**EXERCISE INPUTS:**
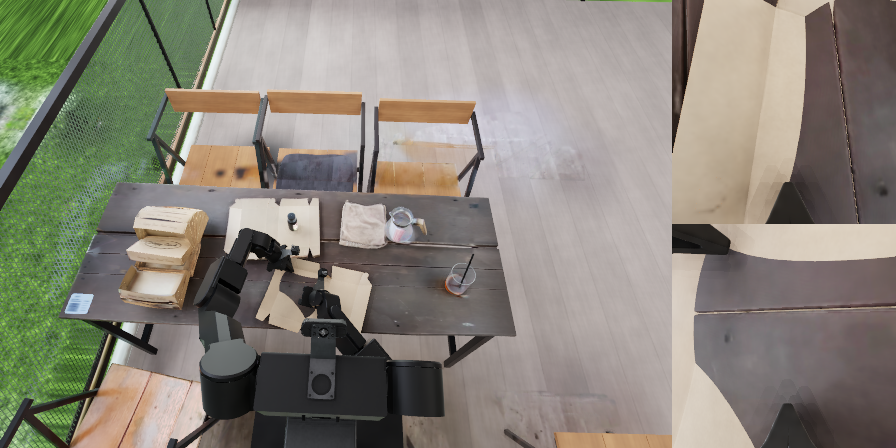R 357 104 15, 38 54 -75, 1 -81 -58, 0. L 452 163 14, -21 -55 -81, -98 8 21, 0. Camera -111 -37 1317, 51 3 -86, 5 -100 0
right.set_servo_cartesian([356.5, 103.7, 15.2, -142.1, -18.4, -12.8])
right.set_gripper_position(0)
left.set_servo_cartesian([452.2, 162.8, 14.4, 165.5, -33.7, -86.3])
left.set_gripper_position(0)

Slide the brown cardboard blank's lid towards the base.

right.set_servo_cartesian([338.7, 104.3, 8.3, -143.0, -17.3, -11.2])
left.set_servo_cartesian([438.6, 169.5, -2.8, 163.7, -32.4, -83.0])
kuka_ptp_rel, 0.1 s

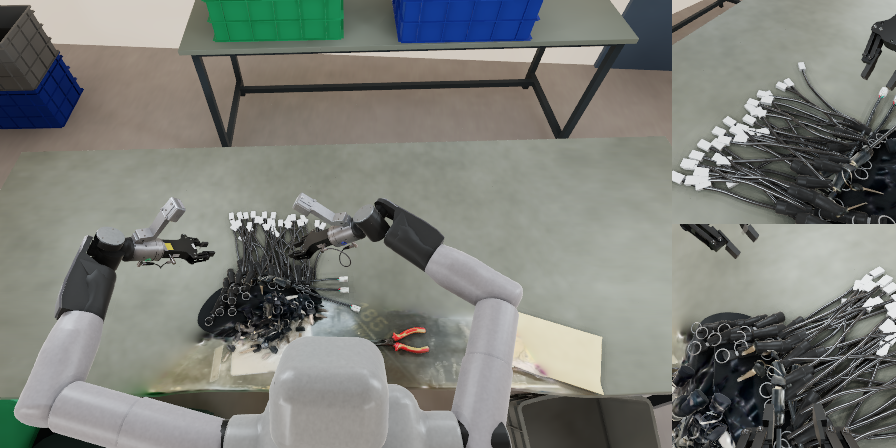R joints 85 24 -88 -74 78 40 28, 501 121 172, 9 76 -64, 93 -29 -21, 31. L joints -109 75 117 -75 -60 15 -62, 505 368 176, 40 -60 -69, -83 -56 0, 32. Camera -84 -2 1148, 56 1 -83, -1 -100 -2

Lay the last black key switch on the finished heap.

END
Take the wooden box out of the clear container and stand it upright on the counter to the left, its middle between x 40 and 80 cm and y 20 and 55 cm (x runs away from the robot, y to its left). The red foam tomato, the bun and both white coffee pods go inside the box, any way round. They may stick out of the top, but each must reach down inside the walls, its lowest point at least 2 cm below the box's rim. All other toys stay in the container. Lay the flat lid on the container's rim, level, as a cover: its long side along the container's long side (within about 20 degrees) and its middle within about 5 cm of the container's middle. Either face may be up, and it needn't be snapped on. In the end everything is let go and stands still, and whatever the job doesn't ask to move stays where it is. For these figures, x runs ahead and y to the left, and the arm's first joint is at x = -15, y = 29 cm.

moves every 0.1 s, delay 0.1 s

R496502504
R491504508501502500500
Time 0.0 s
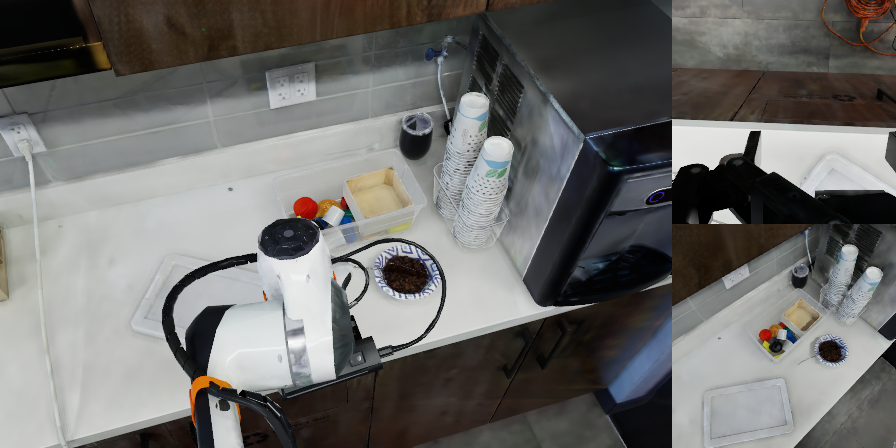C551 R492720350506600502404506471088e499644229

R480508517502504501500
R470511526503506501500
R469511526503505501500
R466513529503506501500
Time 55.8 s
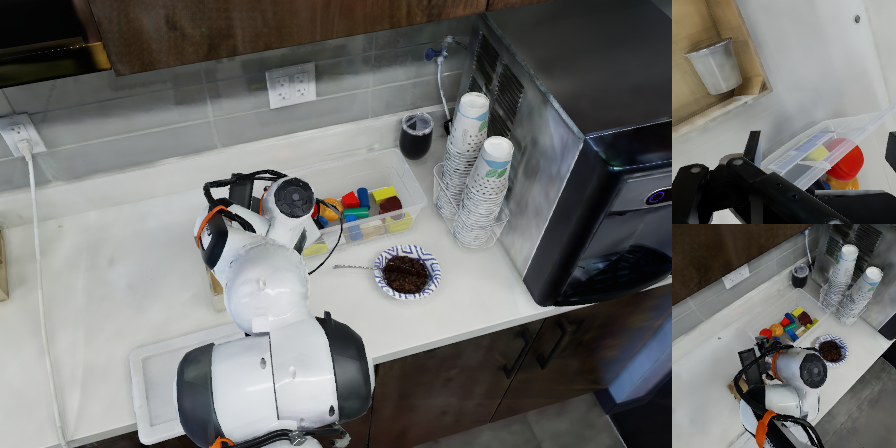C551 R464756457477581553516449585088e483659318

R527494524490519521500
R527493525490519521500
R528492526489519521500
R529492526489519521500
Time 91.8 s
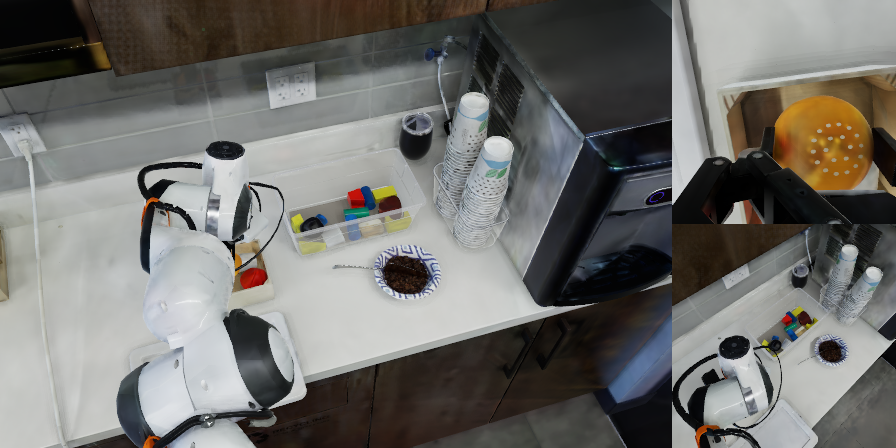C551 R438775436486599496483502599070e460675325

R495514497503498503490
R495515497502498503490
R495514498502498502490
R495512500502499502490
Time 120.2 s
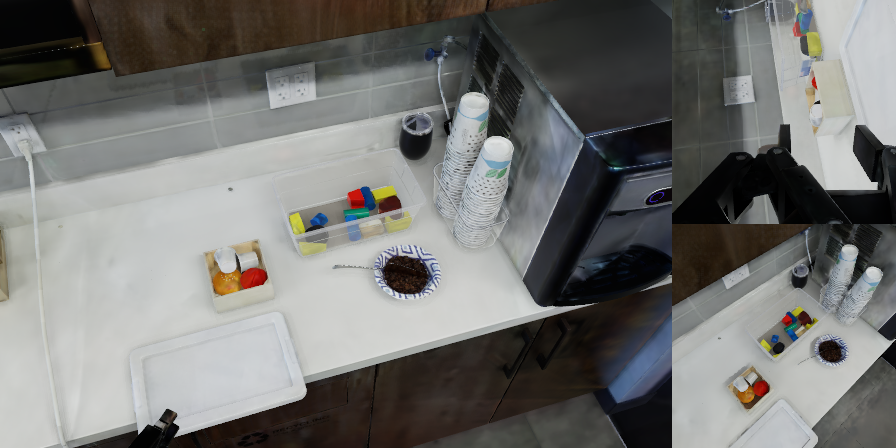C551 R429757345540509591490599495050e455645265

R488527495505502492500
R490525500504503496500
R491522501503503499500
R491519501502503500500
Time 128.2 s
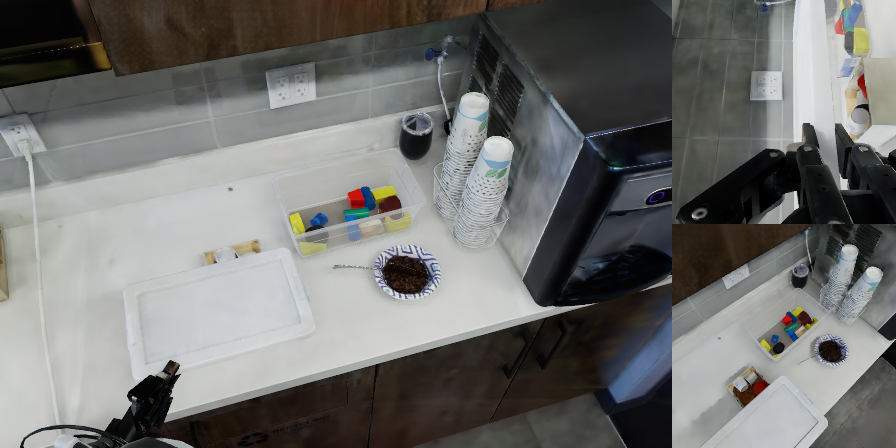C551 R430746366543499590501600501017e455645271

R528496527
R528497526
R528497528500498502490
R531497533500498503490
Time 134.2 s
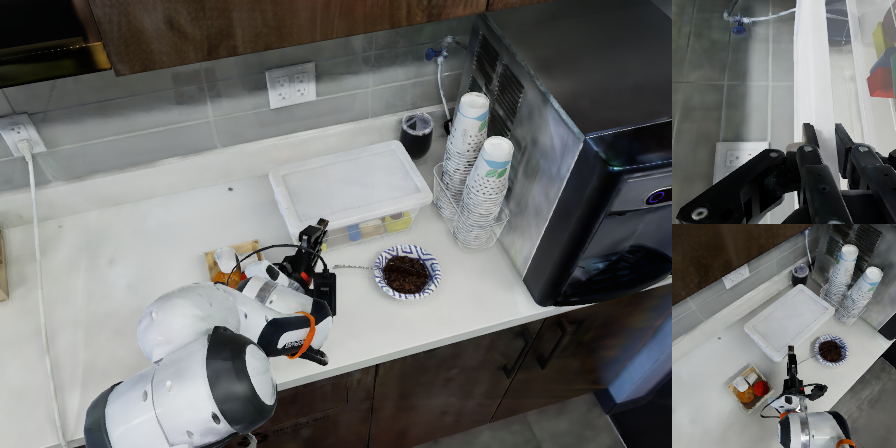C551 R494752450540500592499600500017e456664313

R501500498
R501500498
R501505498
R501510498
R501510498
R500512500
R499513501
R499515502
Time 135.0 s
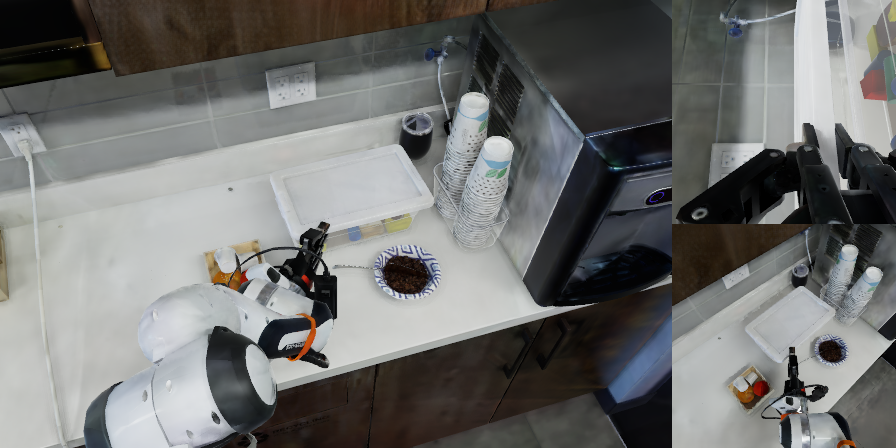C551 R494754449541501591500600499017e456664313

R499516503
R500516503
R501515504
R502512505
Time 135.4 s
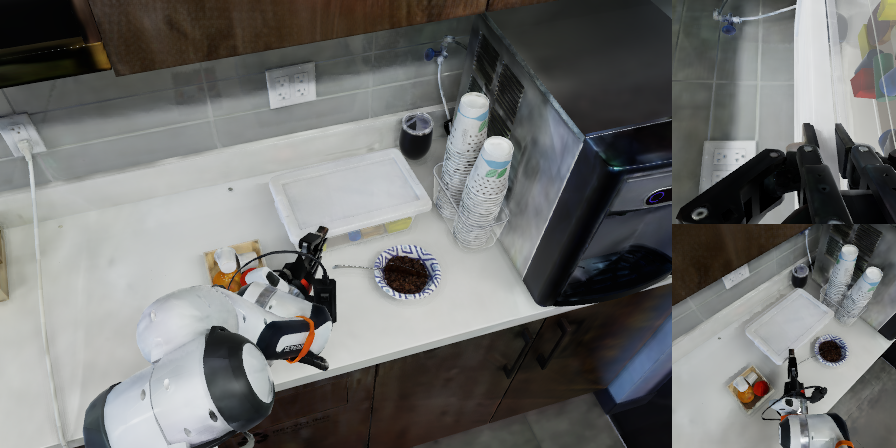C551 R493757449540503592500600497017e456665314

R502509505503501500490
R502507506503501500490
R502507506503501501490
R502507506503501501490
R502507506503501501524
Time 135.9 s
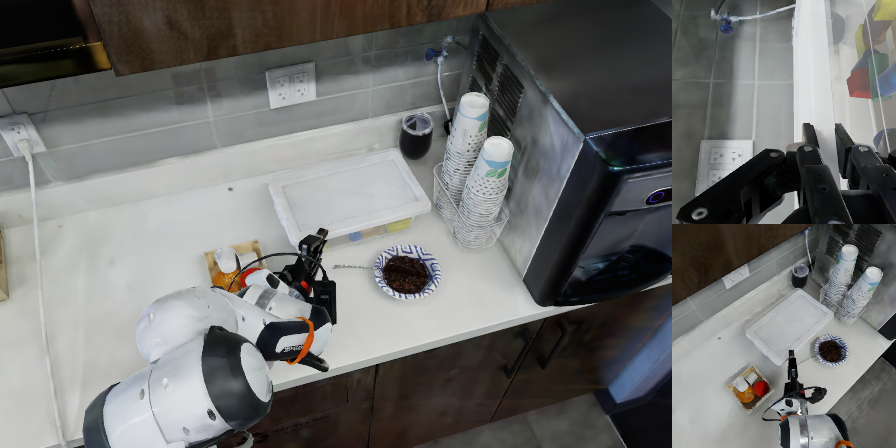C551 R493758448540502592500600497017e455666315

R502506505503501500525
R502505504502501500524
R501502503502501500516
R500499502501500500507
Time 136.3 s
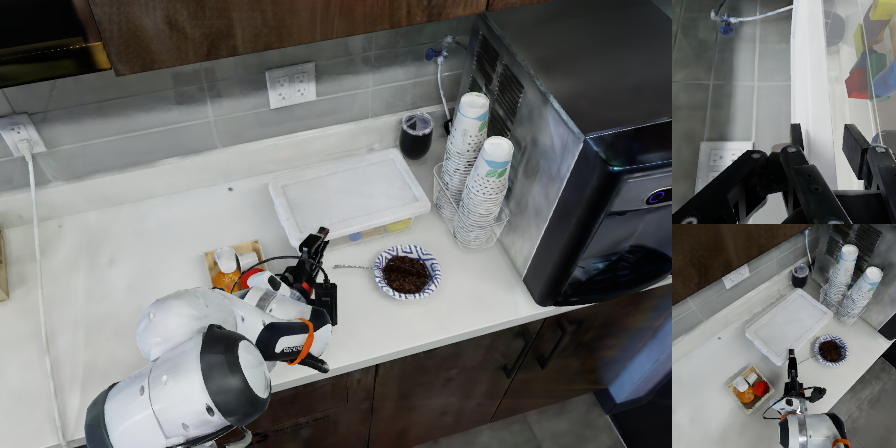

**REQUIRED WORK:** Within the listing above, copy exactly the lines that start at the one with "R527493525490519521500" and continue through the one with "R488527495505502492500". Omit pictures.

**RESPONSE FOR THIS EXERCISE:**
R527493525490519521500
R528492526489519521500
R529492526489519521500
Time 91.8 s
C551 R438775436486599496483502599070e460675325

R495514497503498503490
R495515497502498503490
R495514498502498502490
R495512500502499502490
Time 120.2 s
C551 R429757345540509591490599495050e455645265

R488527495505502492500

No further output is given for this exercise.